Max Verstappen devant Lewis Hamilton au GP d'Abu Dhabi 2021.

Max Verstappen devant Lewis Hamilton au GP d'Abu Dhabi 2021.

Photo de: Zak Mauger / Motorsport Images

"Il a essentiellement fait ce que tout le monde souhaitait : offrir un dernier tour de course. Cela a donné une arrivée spectaculaire, un dépassement, un vainqueur et un deuxième. Cela aurait aussi pu tourner dans l'autre sens. C'est le sport."

"Une voiture de sécurité en fin de course est toujours controversée. Les fans n'aiment pas lorsqu'elle décide du résultat, mais cela vaut partout, que ce soit au premier tour ou dans les derniers. Il y a toujours quelqu'un qui gagne et quelqu'un qui perd. Cela fait partie du sport."

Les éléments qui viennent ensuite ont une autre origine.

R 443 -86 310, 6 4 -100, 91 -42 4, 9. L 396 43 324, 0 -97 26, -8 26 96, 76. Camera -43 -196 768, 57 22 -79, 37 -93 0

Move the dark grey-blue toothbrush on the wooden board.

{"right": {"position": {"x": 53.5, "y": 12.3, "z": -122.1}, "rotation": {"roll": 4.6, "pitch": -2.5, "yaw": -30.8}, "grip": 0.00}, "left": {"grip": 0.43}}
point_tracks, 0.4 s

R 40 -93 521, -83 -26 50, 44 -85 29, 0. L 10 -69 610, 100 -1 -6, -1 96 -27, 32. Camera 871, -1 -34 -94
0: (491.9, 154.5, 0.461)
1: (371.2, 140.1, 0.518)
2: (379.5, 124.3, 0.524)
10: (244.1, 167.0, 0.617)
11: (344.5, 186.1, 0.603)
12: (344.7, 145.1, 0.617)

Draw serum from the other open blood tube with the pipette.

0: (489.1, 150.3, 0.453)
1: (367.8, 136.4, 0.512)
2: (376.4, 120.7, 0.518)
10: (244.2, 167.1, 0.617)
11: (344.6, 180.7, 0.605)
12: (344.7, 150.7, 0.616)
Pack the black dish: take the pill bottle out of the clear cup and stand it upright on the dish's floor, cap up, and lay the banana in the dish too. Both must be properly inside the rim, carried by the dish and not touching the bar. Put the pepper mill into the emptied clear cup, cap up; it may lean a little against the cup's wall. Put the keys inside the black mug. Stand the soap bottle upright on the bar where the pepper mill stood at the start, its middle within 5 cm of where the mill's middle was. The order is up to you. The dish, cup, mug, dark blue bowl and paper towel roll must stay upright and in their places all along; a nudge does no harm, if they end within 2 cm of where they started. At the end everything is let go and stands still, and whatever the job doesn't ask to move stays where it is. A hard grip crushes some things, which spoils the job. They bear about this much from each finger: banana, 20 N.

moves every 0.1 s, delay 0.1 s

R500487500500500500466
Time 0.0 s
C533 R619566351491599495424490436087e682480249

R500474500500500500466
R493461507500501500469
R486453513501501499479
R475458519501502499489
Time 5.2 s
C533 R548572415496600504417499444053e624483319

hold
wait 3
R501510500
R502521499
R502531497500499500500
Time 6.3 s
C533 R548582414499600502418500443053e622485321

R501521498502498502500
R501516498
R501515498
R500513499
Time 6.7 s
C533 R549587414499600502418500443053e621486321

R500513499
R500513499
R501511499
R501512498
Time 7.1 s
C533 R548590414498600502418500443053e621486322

"La course en elle-même était assez monotone jusqu'à l'accident de Latifi. Sans cela, on aurait eu une fin de Grand Prix assez simple, voire ennuyeuse. Mais avec cet incident et cette intervention, tout est devenu décisif - et cela a frustré une partie des fans ou l'autre."

"Certains ont ensuite dit : 'On aurait pu sortir le drapeau rouge, faire autrement'. Oui, mais cela aurait été incohérent avec les décisions prises plus tôt dans la saison. Et la cohérence est essentielle."

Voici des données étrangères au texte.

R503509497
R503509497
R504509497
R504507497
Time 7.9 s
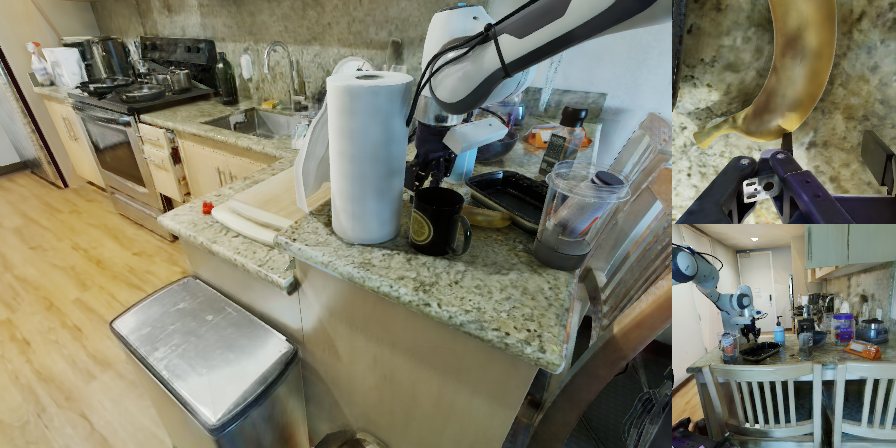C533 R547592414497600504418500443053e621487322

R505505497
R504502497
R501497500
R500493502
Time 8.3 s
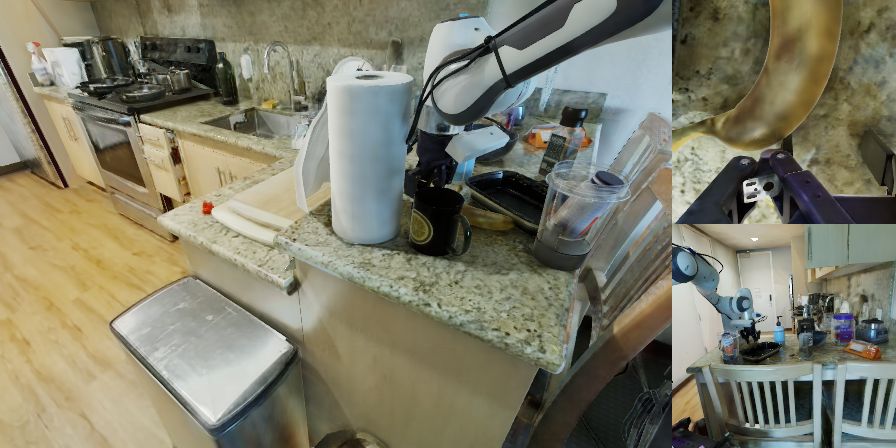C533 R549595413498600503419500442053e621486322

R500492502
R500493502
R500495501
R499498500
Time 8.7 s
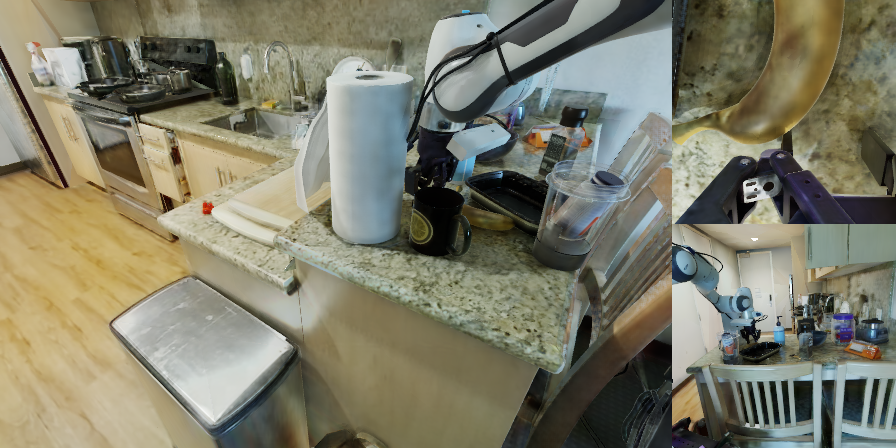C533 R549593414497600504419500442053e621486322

"Lors de réunions avec les équipes début 2022, je leur ai demandé directement : 'Voulez-vous qu'on sorte le drapeau rouge pour le moindre incident ?' Ils ont répondu non. 'Voulez-vous des règles différentes pour la dernière course ?' Là encore, non."

"Un championnat ne se joue pas sur une seule course. Les points perdus plus tôt dans la saison comptent tout autant. Hamilton comme Verstappen ont eu des occasions de sceller le titre avant cela."

Wittich souligne le manque de soutien de la FIA

Michael Masi dans le paddock lors du GP d'Azerbaïdjan 2019.

Michael Masi dans le paddock lors du GP d'Azerbaïdjan 2019.

Photo de: Zak Mauger / Motorsport Images

Après enquête, la FIA a finalement conclu à une "erreur humaine" et a retiré Michael Masi de son poste de directeur de course. L'Australien a ensuite été la cible d'une vague d'insultes et de menaces de mort, avant de quitter complètement l'instance dirigeante.

"Après l'enquête sur Abu Dhabi, la conclusion semblait être que Michael devait partir - en faisant essentiellement de lui un bouc émissaire", a ajouté Wittich. "Ce qui a vraiment été décevant - pour moi et pour beaucoup de collègues - c'est le manque de soutien de la FIA envers Michael. C'est quelque chose qu'il faut clairement critiquer. Tout le monde savait que, dans des situations extrêmes, on se retrouvait seul."

Ce soutien n'existait plus. Et il n'existe toujours pas. C'est l'une des raisons pour lesquelles je ne suis plus directeur de course en Formule 1.

"Par le passé, sous Charlie Whiting [emblématique directeur de course de la FIA qui a officié entre 1997 et 2019], il y avait toujours un soutien de la direction de la FIA - Max Mosley [président de la FIA de 1993 à 2009] le soutenait fermement."

"Ce soutien n'existait plus. Et il n'existe toujours pas. C'est l'une des raisons pour lesquelles je ne suis plus directeur de course en Formule 1. Quoi qu'il se passe, il n'y avait pas de véritable discussion ni de soutien aux employés. Et c'est le pire enseignement de toute cette affaire."

Michael Masi siège actuellement au conseil d'administration de Karting Australia et a été directeur d'épreuve du championnat Repco NextGen NZ, qui inclut le Formula Regional Oceania Trophy.